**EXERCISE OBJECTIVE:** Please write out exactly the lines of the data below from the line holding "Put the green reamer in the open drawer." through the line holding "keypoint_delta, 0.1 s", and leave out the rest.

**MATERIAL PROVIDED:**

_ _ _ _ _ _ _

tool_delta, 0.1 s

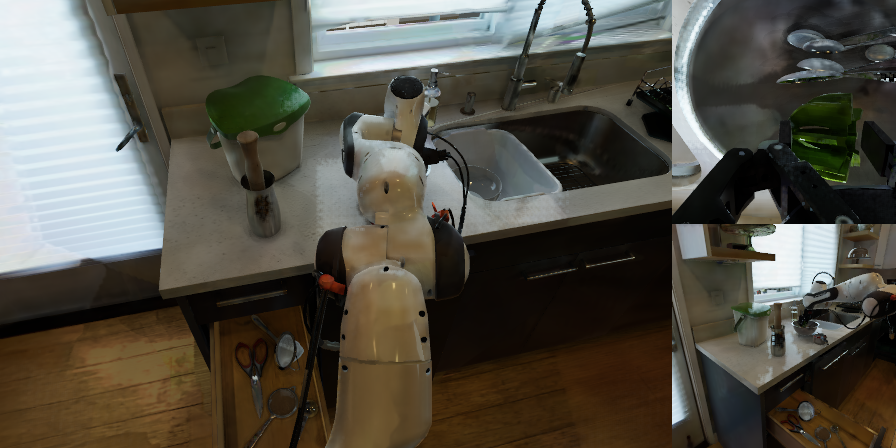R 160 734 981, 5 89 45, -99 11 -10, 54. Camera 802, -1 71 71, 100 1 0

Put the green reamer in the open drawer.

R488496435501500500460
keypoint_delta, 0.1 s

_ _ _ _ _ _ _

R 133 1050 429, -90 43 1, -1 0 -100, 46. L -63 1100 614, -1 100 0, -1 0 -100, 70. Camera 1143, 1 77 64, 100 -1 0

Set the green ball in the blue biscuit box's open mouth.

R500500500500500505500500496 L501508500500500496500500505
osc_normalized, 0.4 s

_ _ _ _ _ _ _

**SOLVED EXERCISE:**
Put the green reamer in the open drawer.

R488496435501500500460
keypoint_delta, 0.1 s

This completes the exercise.